Since their relatively recent appearance on the commercial scene, rare-earth magnets have made quite a splash in the public imagination. The amount of magnetic energy packed into these tiny, shiny objects has led to technological leaps that weren’t possible before they came along, like the vibration motors in cell phones, or the tiny speakers in earbuds and hearing aids. And that’s not to mention the motors in electric vehicles and the generators in wind turbines, along with countless medical, military, and scientific uses.

These advances come at a cost, though, as the rare earth elements needed to make them are getting harder to come by. It’s not that rare earth elements like neodymium are all that rare geologically; rather, deposits are unevenly distributed, making it easy for the metals to become pawns in a neverending geopolitical chess game. What’s more, extracting them from their ores is a tricky business in an era of increased sensitivity to environmental considerations.

Luckily, there’s more than one way to make a magnet, and it may soon be possible to build permanent magnets as strong as neodymium magnets, but without any rare earth metals. In fact, the only thing needed to make them is iron and nitrogen, plus an understanding of crystal structure and some engineering ingenuity.

Getting Everything Lined Up

To start things off, what even is a permanent magnet? Like many simple questions about nature, there’s no easy answer that doesn’t require a fair amount of hand-waving. Even physicists eventually get to a point where their answer comes down to, “We just don’t know.” But that doesn’t mean magnetism is a complete mystery, and the things that we do know about it are pretty straightforward, and actually help in understanding how both rare earth magnets and their alternatives work.

We’ve taken a stab at the basics of magnetism before, but to summarize, any charged particle, like an electron, has what’s known as an intrinsic magnetic moment, meaning they act like little magnets. In atoms with filled electron shells, these magnetic moments cancel each other out because each pair of electrons have moments that point in opposite directions. But in atoms with unpaired electrons in their outer shells, there’s nothing to cancel out the magnetic moments, which means these elements are magnetic. These elements tend to come from two specific areas of the periodic table: the d-block metals like cobalt, nickel, and iron, and the f-block actinides lanthanides, which include the rare-earth metals like samarium, neodymium, and praseodymium.

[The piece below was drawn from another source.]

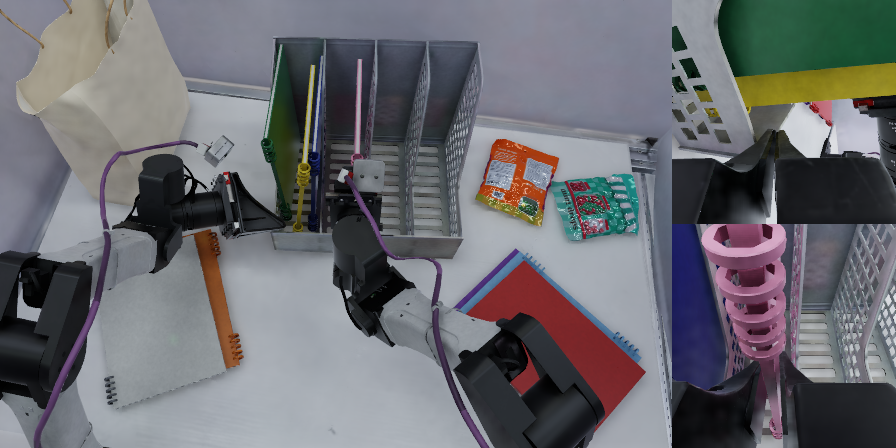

Ferromagnetic elements tend to have unpaired electrons, like those from the middle of the d- and f-blocks of the periodic table. But what about nitrogen, all the way over there in the p-block? Source: Minute Physics

There’s more to a magnet than just where its ingredients came from on the periodic table, though. Magnetism is about getting all those intrinsic magnetic moments lined up and acting in the same direction. Just like the electrons in an atom of a magnetic element have to not fight each other, the atoms must also arrange themselves so that their magnetic moments are all pointing the same way. This is referred to as having a high magnetic anisotropy, and is one of the characteristics of strong magnets. Rare-earth metals like neodymium have very high magnetic anisotropy, which contributes to the strength of rare-earth magnets.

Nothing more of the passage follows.